Sweden
Decades of biological research material has been lost at a Swedish university due to defective freezers.
At the Karolinska Institutet in Stockholm, research samples were stored in tanks cooled with liquid nitrogen. They were stored at a temperature of -190 degrees Celsius. Somewhere between December 22 and 23, things went wrong. The automatic supply of liquid nitrogen to 16 of the 19 cryogenic tanks was interrupted. They can normally operate for four days without additional nitrogen, but the outage lasted five days.
Result: the temperature in the tanks rose and a large amount of biological research material was destroyed.
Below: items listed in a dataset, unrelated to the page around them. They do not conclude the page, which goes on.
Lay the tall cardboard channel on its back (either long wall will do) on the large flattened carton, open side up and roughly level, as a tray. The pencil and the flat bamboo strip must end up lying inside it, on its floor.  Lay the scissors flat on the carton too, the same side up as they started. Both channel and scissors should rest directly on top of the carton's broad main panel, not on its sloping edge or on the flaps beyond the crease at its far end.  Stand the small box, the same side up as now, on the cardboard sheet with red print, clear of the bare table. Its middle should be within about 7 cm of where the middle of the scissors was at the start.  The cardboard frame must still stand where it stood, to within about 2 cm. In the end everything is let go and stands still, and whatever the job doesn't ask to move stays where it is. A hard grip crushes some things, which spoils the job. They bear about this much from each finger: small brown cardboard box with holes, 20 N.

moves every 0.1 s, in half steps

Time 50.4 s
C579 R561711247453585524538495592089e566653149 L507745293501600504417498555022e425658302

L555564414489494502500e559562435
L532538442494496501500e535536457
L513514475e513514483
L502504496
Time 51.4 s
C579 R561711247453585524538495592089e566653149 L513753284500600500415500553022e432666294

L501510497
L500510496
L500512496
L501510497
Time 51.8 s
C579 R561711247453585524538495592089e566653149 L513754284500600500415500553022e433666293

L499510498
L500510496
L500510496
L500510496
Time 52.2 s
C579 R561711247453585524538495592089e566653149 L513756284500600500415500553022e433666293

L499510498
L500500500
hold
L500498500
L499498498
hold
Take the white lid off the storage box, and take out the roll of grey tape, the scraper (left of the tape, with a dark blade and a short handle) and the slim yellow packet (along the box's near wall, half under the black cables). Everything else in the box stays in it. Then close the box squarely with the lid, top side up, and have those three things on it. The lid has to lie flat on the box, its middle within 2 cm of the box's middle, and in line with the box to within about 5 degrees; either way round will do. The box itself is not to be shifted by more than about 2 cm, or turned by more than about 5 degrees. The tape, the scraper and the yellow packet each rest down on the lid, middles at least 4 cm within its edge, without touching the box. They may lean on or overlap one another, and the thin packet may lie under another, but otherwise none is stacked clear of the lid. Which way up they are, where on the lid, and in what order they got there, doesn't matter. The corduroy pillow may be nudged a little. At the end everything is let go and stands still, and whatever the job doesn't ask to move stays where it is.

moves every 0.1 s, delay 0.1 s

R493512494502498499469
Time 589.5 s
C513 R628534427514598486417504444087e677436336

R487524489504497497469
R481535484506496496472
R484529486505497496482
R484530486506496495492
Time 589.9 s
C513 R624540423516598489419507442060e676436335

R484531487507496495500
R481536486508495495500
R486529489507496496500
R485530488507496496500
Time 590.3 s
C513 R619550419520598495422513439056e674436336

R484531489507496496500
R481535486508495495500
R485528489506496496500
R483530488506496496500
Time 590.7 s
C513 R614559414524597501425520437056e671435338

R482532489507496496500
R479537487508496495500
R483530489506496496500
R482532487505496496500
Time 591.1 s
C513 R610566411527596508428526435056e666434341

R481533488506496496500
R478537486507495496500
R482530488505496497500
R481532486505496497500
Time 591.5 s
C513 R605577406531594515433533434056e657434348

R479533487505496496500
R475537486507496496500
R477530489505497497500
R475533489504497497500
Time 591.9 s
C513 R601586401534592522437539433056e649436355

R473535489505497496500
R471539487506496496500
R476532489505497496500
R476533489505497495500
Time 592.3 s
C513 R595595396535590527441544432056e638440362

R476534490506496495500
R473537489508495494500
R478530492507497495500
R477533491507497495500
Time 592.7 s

“It happened possibly at the worst possible time in Sweden, a day before Christmas Eve,” said Matti Sällberg, dean of the university’s southern campus. It is possible that some of the lost material can still be saved. But according to Sällberg, the damage can easily amount to millions, local media speak of 45 million euros.
“Those who research leukemia are the hardest hit, they have been collecting samples from patients for the past thirty years,” says Sällberg. He emphasizes that the incident has no impact on the treatment of patients.
Research
The cause is still not clear. An internal investigation is underway at the university. The police have been informed. “I would like to emphasize that there is no evidence of sabotage,” Elizabeth Raschperger, director of the affected department, said in a statement. According to her, the alarm system also did not work properly.
The Karolinska Institutet is one of the most renowned medical universities in the world. The steel was stored in the campus’s Neo building, where experimental biomedical research is conducted.